It's Preview Week for Modern Masters 2015 Edition, so it's time to start talking about the follow-up to the very successful Modern Masters, which came out in 2013. I'm going to introduce you to the design team, walk you through its design, and then talk a little about some of the challenges of designing when you can only use pre-existing cards. Also, I have a cool preview card to show off along the way. Sound fun? Good, then let's get started.

The Masters Behind the Masters

As is tradition, I want to start by introducing you to the design team.

Erik Lauer (lead designer)

I first heard Erik Lauer's name when I interviewed Randy Buehler after he won his very first Pro Tour. Randy referred to him as the Mad Doctor and explained that Erik created the Necropdeck Randy had just won with. I would later get to know Erik Lauer from interacting with him at Pro Tours. Years later, when Randy was the Director of Magic R&D (the position currently held by Aaron Forsythe) he hired Erik as a developer. Erik proved very useful and has since worked his way up to head developer, the equivalent to my job in development.

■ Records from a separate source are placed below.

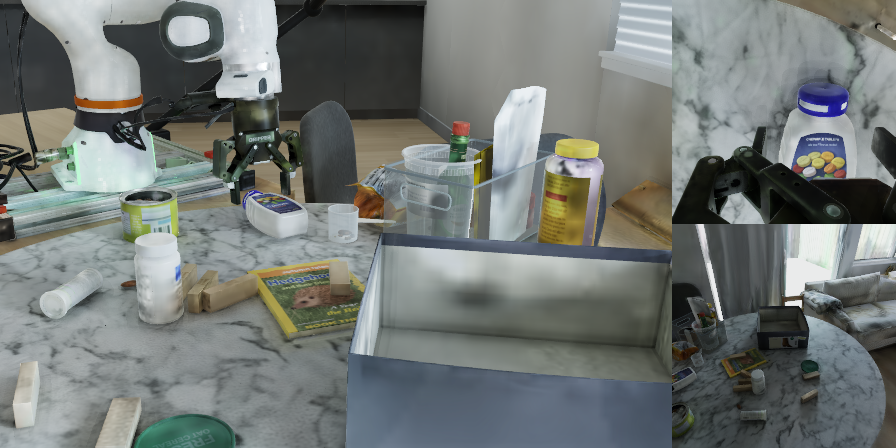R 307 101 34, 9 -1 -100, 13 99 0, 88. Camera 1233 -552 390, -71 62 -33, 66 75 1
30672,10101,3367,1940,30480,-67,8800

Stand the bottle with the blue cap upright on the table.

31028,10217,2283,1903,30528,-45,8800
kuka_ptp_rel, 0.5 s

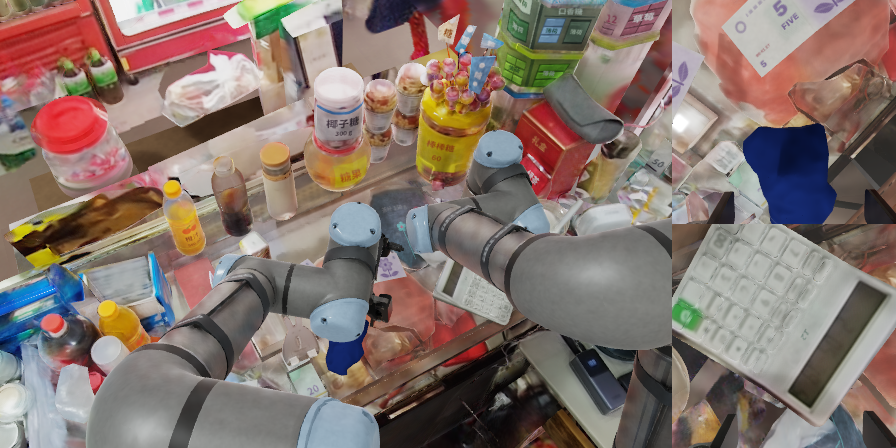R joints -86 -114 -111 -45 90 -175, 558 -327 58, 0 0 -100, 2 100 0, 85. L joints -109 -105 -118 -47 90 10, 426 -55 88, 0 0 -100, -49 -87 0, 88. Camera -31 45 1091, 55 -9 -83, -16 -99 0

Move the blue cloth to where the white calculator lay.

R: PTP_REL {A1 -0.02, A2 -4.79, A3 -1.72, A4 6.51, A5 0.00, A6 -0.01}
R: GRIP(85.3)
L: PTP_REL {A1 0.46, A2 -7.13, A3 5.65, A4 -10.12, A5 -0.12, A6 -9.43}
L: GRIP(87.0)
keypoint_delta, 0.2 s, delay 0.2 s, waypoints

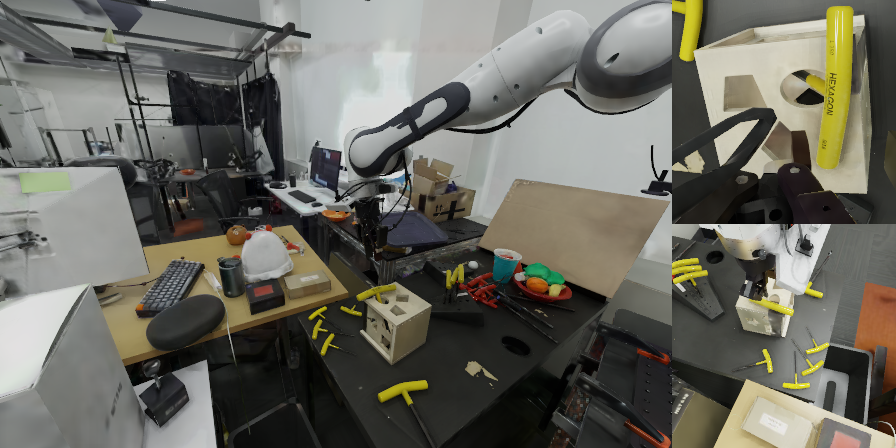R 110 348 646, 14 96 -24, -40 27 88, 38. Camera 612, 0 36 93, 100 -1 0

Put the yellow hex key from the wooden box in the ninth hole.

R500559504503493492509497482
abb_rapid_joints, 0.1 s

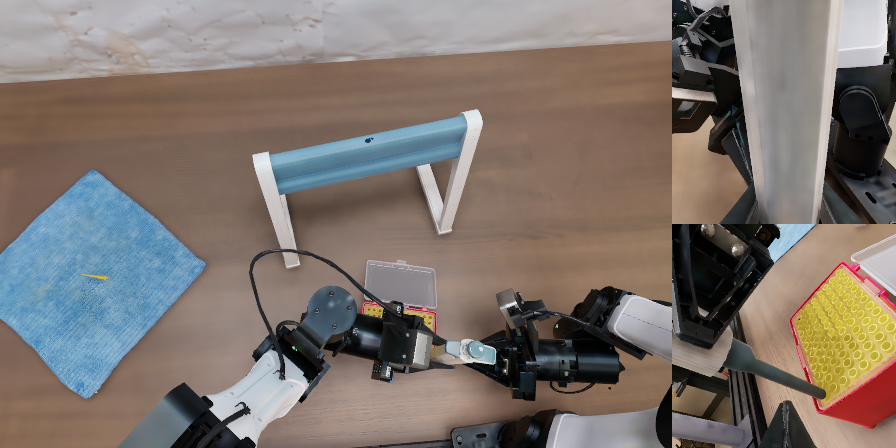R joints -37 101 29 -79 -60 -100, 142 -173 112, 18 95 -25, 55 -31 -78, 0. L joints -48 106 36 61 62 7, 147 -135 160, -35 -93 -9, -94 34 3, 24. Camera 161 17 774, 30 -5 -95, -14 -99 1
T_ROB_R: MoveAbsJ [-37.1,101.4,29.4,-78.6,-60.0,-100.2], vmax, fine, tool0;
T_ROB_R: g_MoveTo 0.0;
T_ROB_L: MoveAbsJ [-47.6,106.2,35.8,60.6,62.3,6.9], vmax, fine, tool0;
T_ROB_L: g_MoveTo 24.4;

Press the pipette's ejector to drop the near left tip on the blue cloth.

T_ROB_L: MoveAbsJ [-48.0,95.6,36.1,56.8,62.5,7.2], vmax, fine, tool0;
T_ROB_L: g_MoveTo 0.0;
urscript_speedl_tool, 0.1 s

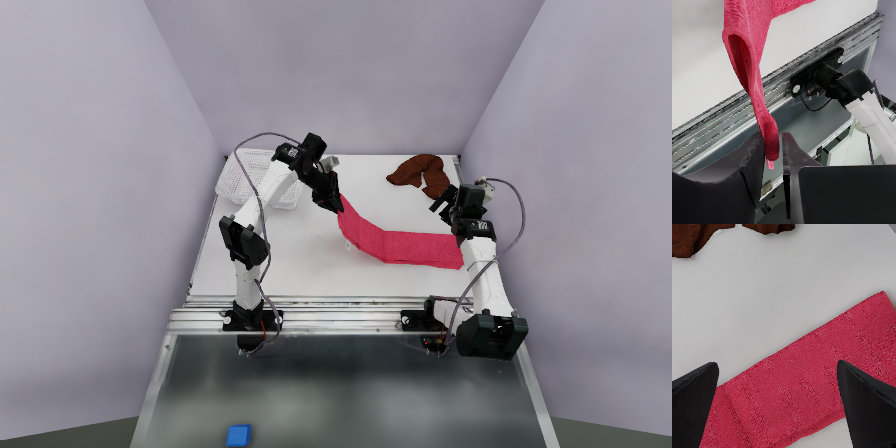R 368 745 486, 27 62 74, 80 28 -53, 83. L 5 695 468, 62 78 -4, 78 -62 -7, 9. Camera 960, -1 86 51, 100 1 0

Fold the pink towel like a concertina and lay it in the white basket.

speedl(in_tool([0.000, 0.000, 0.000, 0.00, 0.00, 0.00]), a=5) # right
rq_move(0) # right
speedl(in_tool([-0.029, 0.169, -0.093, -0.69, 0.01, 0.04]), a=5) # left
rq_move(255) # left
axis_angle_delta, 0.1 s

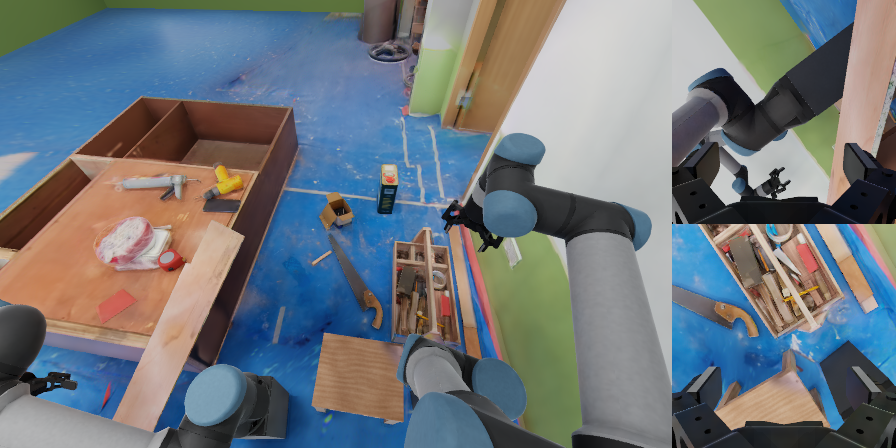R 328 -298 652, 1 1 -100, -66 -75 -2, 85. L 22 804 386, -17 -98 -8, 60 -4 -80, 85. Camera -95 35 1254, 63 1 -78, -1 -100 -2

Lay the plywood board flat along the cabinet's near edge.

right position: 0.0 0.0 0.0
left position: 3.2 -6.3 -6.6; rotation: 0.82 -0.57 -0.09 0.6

Erik took on the role of lead designer for Modern Masters 2015 Edition because he wanted to get a better sense of what a lead designer goes through. Erik told me that when the design was done he realized that while it had given him a little taste, there were two big reasons why it failed to give him the insight he was after. One, he didn't truly have the ability to do "blue sky" design because the inability to make new cards meant he was exploring more what was there, rather than what he wanted the environment to be. Second, his years of experience as a developer gave him knowledge that kept him from truly feeling what a first time lead designer would feel. Erik has designed (or had designed for him) hundreds, possibly over a thousand, of new cards over the years. And thus he was missing some of what he felt was the thrill of leading your first design.

All that said, I think Erik did a great job (more of which I'll talk about below) and created a very fun set for you all to draft and play.

Ken Nagle

As Erik knew he was leading his first design, he wanted to make sure he had an experienced designer on the team. Ken has been with Wizards for eight years now and has matured into one of my team's top designers. Ken is a huge fan of looking back at old Magic sets and digging around in them to see what cool things he can rediscover. Ken's expertise (he was on many of the design teams of new sets being added) was put to good use.

Ben Hayes

Every design team normally has a development representative on it and Ben played that role on this team. Ben has a very critical eye and has proven valuable on the numerous design teams I have worked with him on. Ben, like many of the developers, has a background playing competitive Magic but also did game design before coming to Wizards. That gives him a unique mix of skills. Ben, like Ken, was a valuable addition to the team.

Everything Old Is New Again

At the very first meeting, Erik explained that they were making a "previous world order" set. Instead of limiting themselves to modern complexity restrictions, they set out to create something a little more challenging. Modern Masters 2015 Edition is aimed at more enfranchised players, and thus it was decided it could aim for a higher level of complexity. This change was important because the constraints of sticking to a limited card pool (cards in Modern up through New Phyrexia) was already restrictive. Having to hold to a normal expansion-level of complexity might have made the task impossible.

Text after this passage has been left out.